Wiener explique que le droit des brevets qui est à l’origine conçu pour protéger le petit inventeur dans son atelier, devient totalement inadapté et inique à partir du moment où le contexte de l’invention est complètement déterminé par les avancées de la science. Au départ ne sont brevetables que les inventions, par opposition avec les lois de la nature, qui sont elles bien commun de l’humanité. Mais que se passe-t-il à partir du moment où le système technique ayant changé, les inventions ne sont plus que l’application des lois de la nature. Wiener dénonce la possibilité qu’ont les firmes privées de se constituer au moyen d’un rempart de brevets un monopole qui peut bloquer les recherches sur certains domaines.

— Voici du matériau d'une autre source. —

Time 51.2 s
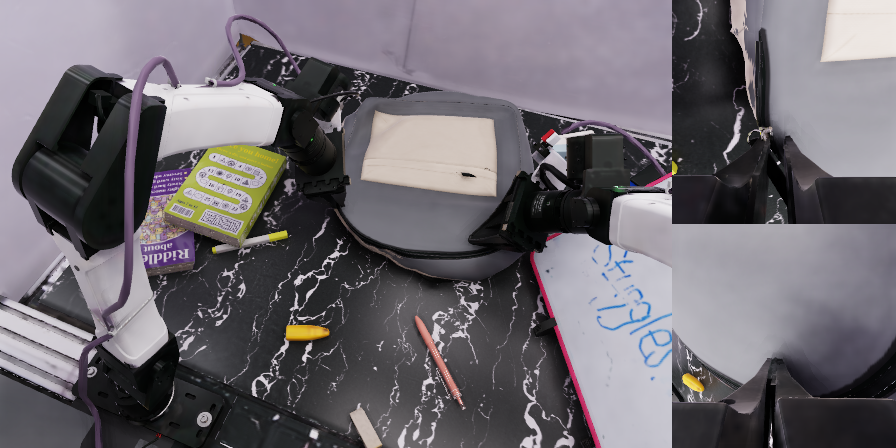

Cela, il le fait, c’est cela qui est tout à fait remarquable, au nom de la définition cybernétique de l’information. Etant donné ce qu’est l’information, étant donné ce que nous savons sur la nature de l’information, nous savons qu’elle ne peut être conçue comme une marchandise. C’est un argument qui est intéressant parce qu’il fait fond sur les différentes dimensions de la notion telle qu’elle a été élaborée ailleurs. Il la réutilise dans un contexte polémique, dans un contexte de luttes.

Pour conclure, je dois répéter que tout cela ne nous donne pas, certes, une définition bien ficelée de ce que ce serait que l’information, mais on peut tout de même faire le portrait plus ou moins exhaustif, d’un certain nombre d’usages qui ont façonné la notion pour aujourd’hui.